Department of Surgery and Bioengineering, University of Siena, Siena, Italy.
J Eval Clin Pract. 2013 Feb;19(1):25-9. doi: 10.1111/j.1365-2753.2011.01762.x. Epub 2011 Aug 23.
RATIONALE, AIMS AND OBJECTIVES: Transfusion of allogeneic blood products is a key issue in cardiac surgery. Although blood conservation and standard transfusion guidelines have been published by different medical groups, actual transfusion practices after cardiac surgery vary widely among institutions. Models can be a useful support for decision making and may reduce the total cost of care. The objective of this study was to propose and evaluate a procedure to develop a simple locally customized decision-support system.

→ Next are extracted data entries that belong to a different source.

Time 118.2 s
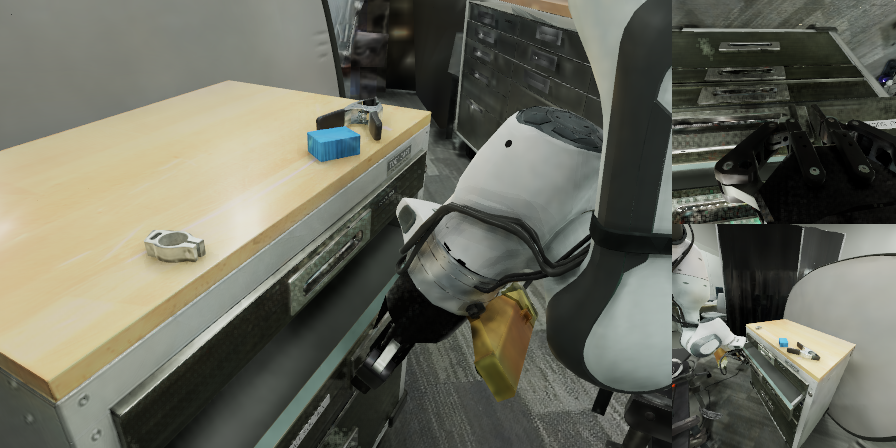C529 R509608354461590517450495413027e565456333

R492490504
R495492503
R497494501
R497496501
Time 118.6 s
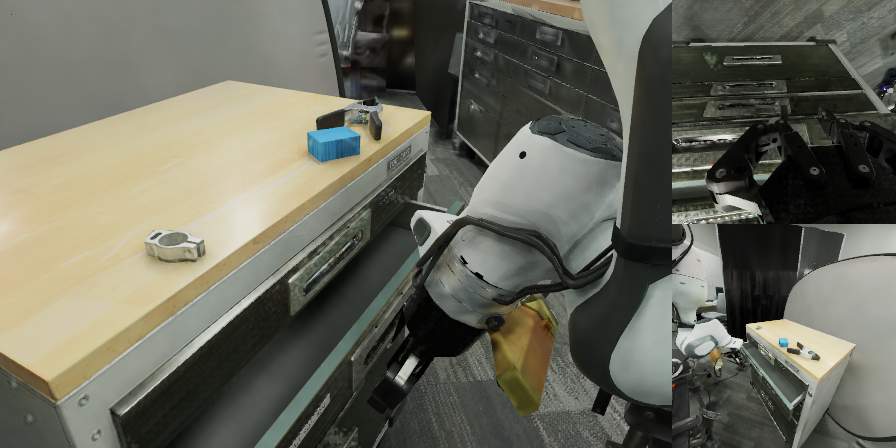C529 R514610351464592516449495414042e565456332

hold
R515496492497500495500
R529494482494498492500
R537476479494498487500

We analysed 3182 consecutive patients undergoing cardiac surgery at the University Hospital of Siena, Italy. Univariate statistical tests were performed to identify a set of preoperative and intraoperative variables as likely independent features for planning transfusion quantities. These features were utilized to design a naïve Bayes classifier. Model performance was evaluated using the leave-one-out cross-validation approach. All computations were done using spss and matlab code.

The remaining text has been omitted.